Currently to create web applications with Perl, you have (mostly used) two options : mod_perl and mod_cgi

1. mod_perl - great, fast and beside requiring from you to be a good programmer isn't widely available (security problems mostly - some people point out higher memory usage). So you need some form of dedicated hosting (virtual private host an option too) to be able to run it.

2. mod_cgi - It has served us for years but it's getting quite old and what most people care for - it's slow.

[There are other things like Fast CGI, Apache::PerlRun and things like that, but they are even less available than mod_perl. Or run under mod_perl, so it's basicly same thing.]


What I thought that it would be a good thing is that we should get something between these two. Something that would be faster than mod_cgi, yet not as "complicated" as mod_perl. As you may know : "Sometimes, less is more!".

Ideally it would :

- intended for plain people, regular John Doe's who doesn't have money or knowledge to get an dedicated hosting.

- be able to run unaltered Perl/CGI code, even if it's bad style ...

- be part of Apache distribution. Actually it should replace mod_cgi if it can comply with previous

- be faster than mod_cgi by using some of the techniques of mod_perl, not necessarily as fast as mod_perl

That's about it. If anyone has something to add, I would like to hear it.

My idea :

- Embed Perl "inside" Apache so that it doesn't need to be reloaded on each request. It should help with the speed.

- Provide clean memory on each request, so that dirty CGI scripts would also run.

- Maybe cache things like precompiled application and such things. But then again it shouldn't cache too much things because then memory usage would rise.

My first thought when I saw Apache::PerlRun is to simply use it. But as it turns out, it's not so great. I mean, if it were so great, then Apache would be configured in such a way. That PerlRun would run all CGI scripts ...

I also wondered how PHP (I'm not sure if PHP under Apache runs only under mod_php or if there is another way) is doing it (faster than CGI - almost as fast as mod_perl but uses less memory)

Any ideas and/or comments are welcome.

PS. Please don't reply with comments about how mod_perl is great. I know! I know that it can do much more things than PHP - like Apache handlers and other things. Many replied with post like that on devshed, waisting their time to tell me something I already know. Just think that something faster than CGI, yet not as powerful as mod_perl is needed - something for the masses to use.

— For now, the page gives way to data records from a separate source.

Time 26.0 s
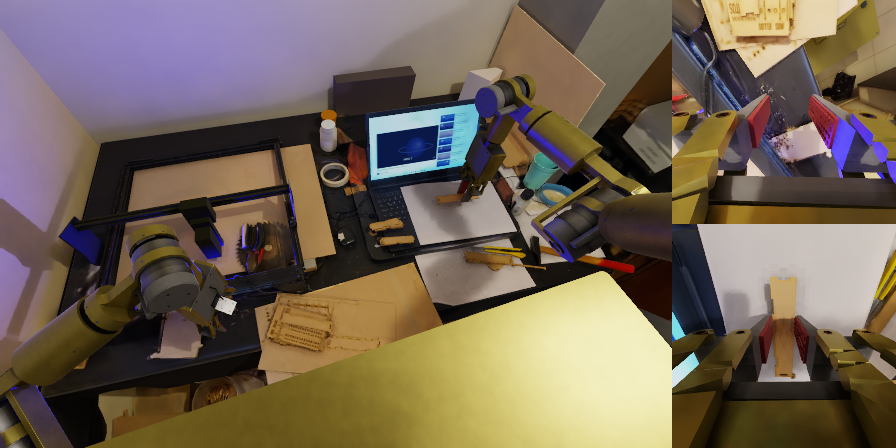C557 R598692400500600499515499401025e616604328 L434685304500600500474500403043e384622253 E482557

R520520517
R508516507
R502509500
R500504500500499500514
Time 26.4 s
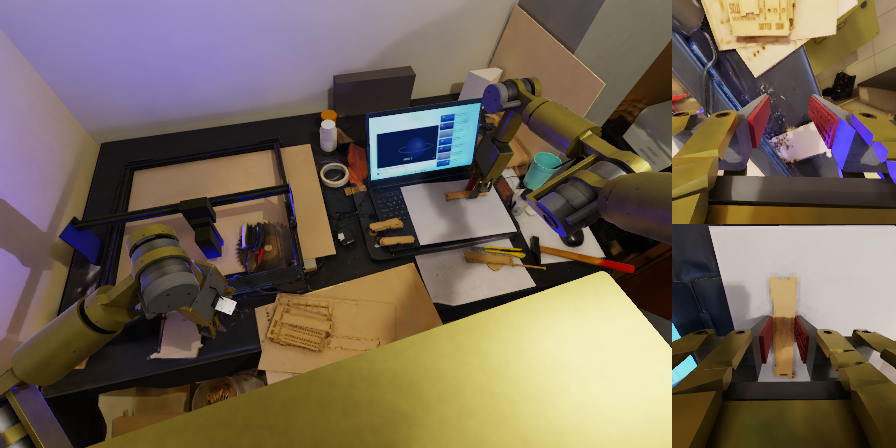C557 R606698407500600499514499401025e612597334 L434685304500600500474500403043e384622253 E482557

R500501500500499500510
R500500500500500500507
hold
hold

Comment on More than mod_cgi less than mod_perl.
Re: More than mod_cgi less than mod_perl.
by CountZero (Bishop) on Jun 07, 2005 at 10:42 UTC
    Provide clean memory on each request, so that dirty CGI scripts would also run
    I think that is just what makes mod_perl so fast and mod_cgi so slow. Because you don't have to reload/re-compile the scripts every request, you get the speed-up. I do not know of a way to keep the compiled code around (other than turning it into an *.exe file) after having it run but still provide a clean slate of variables and state each time it runs again. It's an interesting idea though and perhaps worthwhile of further research.

    CountZero

    "If you have four groups working on a compiler, you'll get a 4-pass compiler." - Conway's Law

Re: More than mod_cgi less than mod_perl.
by Gilimanjaro (Hermit) on Jun 07, 2005 at 12:08 UTC

    An embedded perl interpreter cannot replace mod_cgi, as mod_cgi is not limited to running perl-scripts; you can run any executable using mod_cgi. Could be compiled C binaries, or a shell script, as long as it 'talks' CGI.

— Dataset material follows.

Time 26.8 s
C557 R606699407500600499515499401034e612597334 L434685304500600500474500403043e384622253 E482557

    The two main ways to make scripts faster, are to keep the perl interpreter in memory, and to keep the compiled scripts in memory. In fact, I don't see how these two could ever be separated; the perl interpreter also maintains the variable space, and as far as I know, there is no way to 'reset' it. There are many ways to alter the symbol table, and no guaranteed way to track these alterations. Because of this, there is no way to provide each request with 'clean memory' without reloading the perl interpreter.

    Mod_perl already tries to solve these issues by creating a separate package for each cgi-script, thereby at least separating the variable space for the scripts. But it's trivial to manually access variables outside of this package. And it's not trivial to 'reset' the used variables after each request...

    The nature of perl and it's interpreter make it very hard to establish what you propose. It's possible for the most part, but would require all cgi-scripts to 'play nice', and any script that doesn't can cause big problems. And harnassing memory usage is always tricky with perl; you have to know quite a bit about the perl internals to understand where it's all going...

    PHP usage of variable-space was designed for this purpose, which is why it is capable of so much.

    A possible way to do what you want may be to have a 'cgi-server' wrapped around all cgi-scripts, and have Apache pass all request to this other process. This would only require ProxyPass'ing from Apache, and a simple server-wrapper around the cgi scripts. In fact, I can't imagine such a wrapper doesn't exist yet. This would require the server to run this extra process though, and would possibly create extra maintenance problems.

    A solution sometimes used is to use a separate mod_perl enabled Apache instance with a limited number of threads to handle the script request, and have a 'big' non-mod_perl Apache as the front-end. This makes use of existing tools, but limits the amount of problems that can arise from using mod_perl.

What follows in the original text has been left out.